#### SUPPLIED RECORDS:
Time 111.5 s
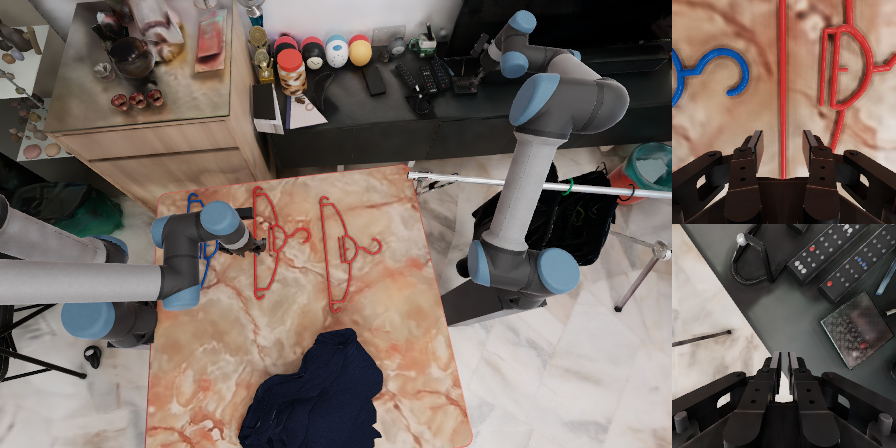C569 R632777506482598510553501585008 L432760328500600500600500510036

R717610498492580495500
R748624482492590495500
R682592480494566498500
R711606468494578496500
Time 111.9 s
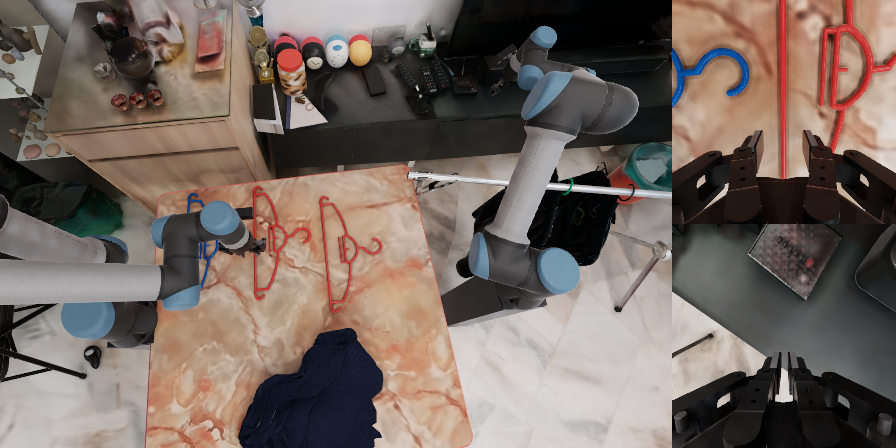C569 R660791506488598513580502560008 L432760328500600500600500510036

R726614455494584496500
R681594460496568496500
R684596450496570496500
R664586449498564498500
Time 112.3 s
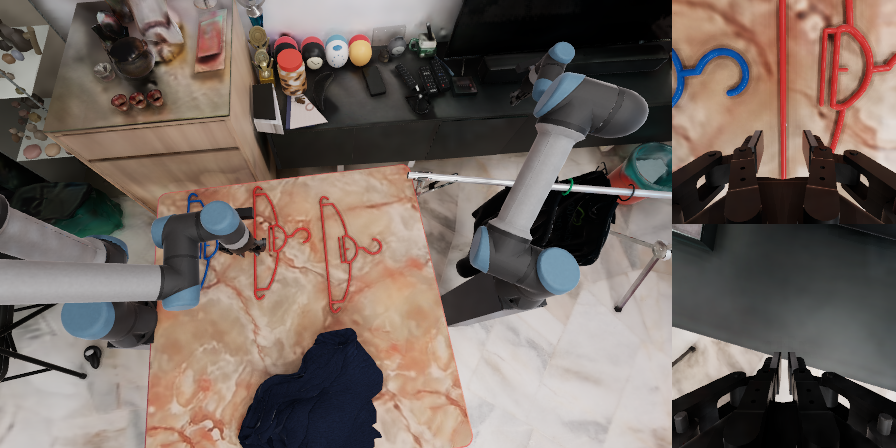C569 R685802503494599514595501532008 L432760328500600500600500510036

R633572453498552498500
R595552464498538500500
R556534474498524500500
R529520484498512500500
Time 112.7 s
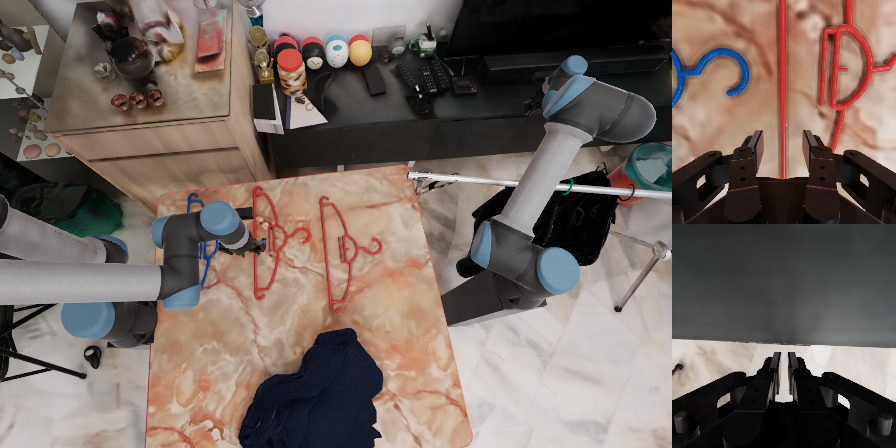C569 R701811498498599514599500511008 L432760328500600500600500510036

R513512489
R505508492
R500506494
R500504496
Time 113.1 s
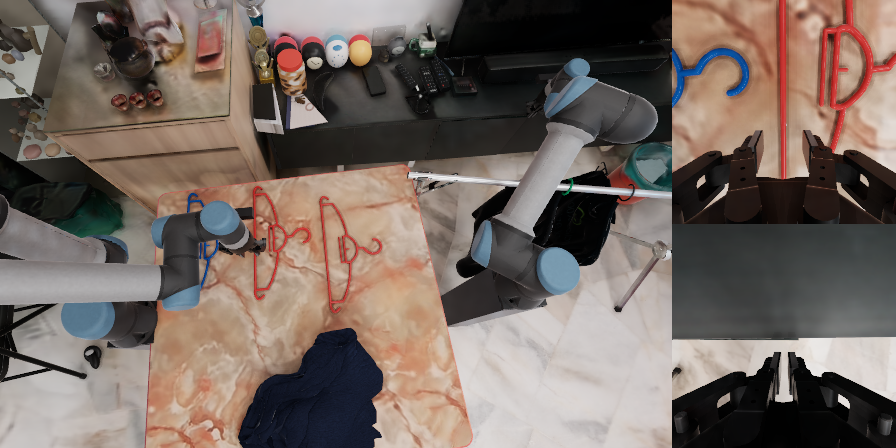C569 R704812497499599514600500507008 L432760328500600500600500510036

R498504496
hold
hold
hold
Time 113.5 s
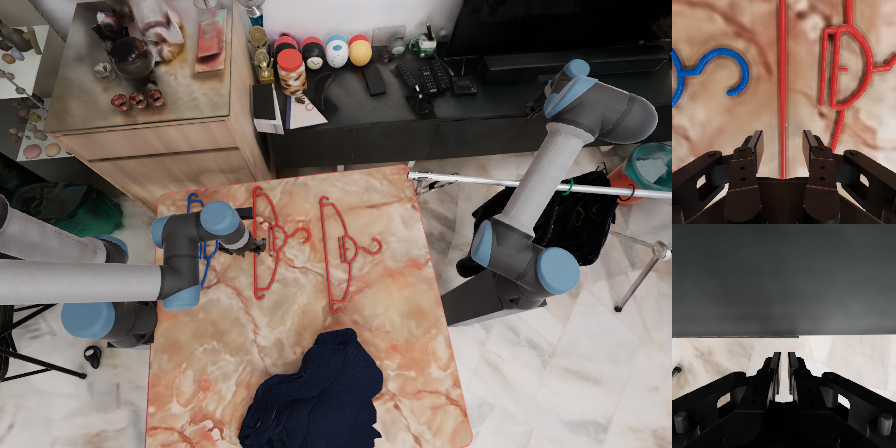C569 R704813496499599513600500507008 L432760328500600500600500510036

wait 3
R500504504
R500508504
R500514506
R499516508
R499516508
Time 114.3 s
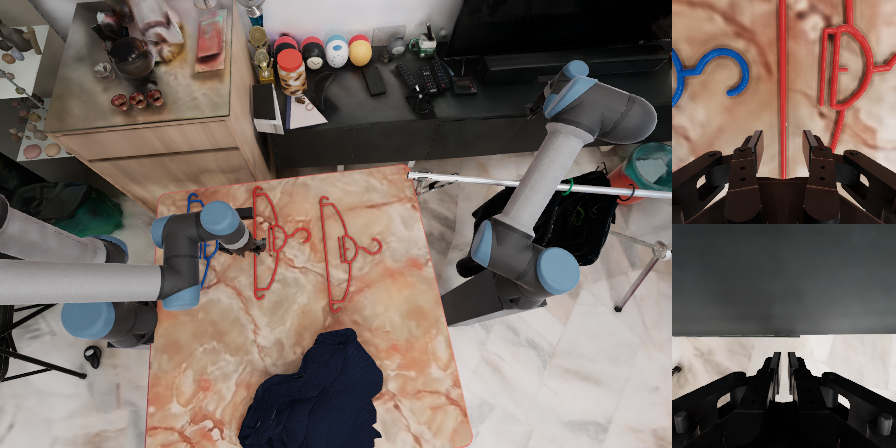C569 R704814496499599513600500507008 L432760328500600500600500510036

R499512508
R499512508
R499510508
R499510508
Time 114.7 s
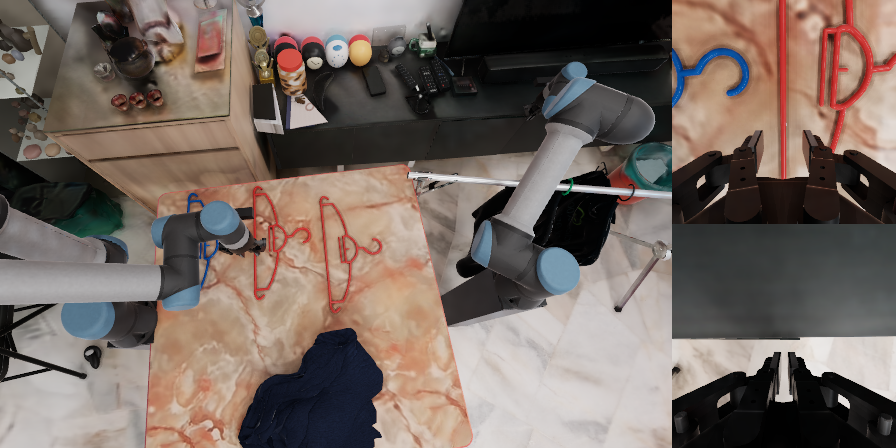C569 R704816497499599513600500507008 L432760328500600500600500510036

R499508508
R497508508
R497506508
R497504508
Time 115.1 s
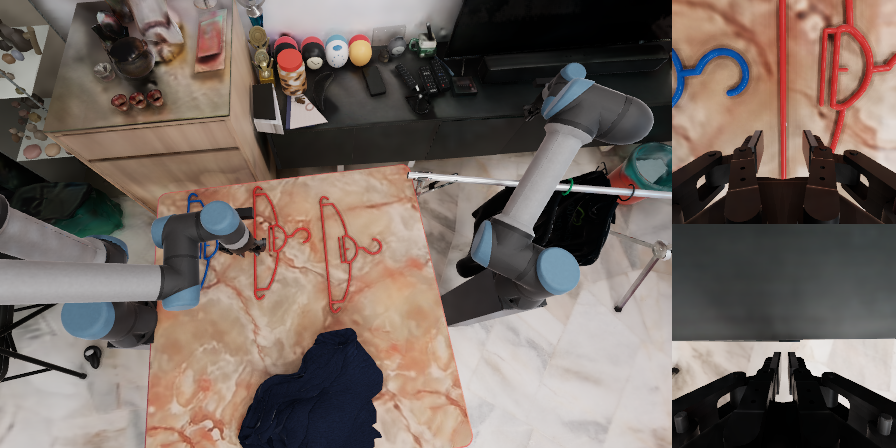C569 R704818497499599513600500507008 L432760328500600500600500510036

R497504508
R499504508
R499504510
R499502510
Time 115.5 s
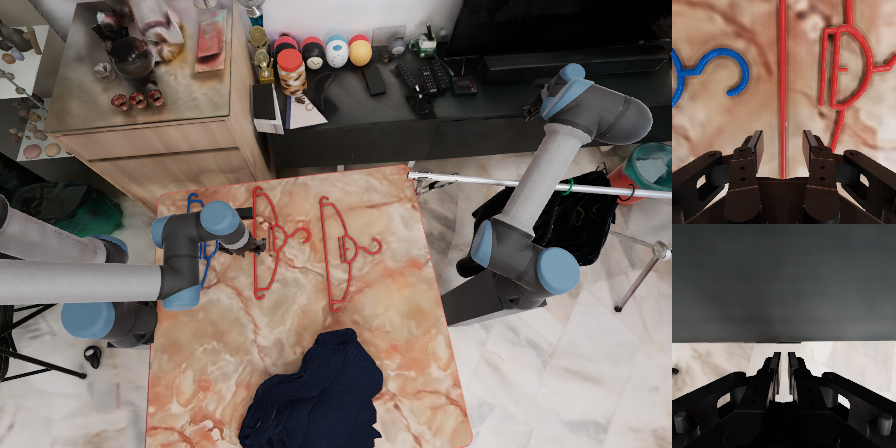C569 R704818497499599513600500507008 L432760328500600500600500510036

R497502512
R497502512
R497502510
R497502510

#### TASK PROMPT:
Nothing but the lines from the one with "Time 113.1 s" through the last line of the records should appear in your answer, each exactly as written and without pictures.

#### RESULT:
Time 113.1 s
C569 R704812497499599514600500507008 L432760328500600500600500510036

R498504496
hold
hold
hold
Time 113.5 s
C569 R704813496499599513600500507008 L432760328500600500600500510036

wait 3
R500504504
R500508504
R500514506
R499516508
R499516508
Time 114.3 s
C569 R704814496499599513600500507008 L432760328500600500600500510036

R499512508
R499512508
R499510508
R499510508
Time 114.7 s
C569 R704816497499599513600500507008 L432760328500600500600500510036

R499508508
R497508508
R497506508
R497504508
Time 115.1 s
C569 R704818497499599513600500507008 L432760328500600500600500510036

R497504508
R499504508
R499504510
R499502510
Time 115.5 s
C569 R704818497499599513600500507008 L432760328500600500600500510036

R497502512
R497502512
R497502510
R497502510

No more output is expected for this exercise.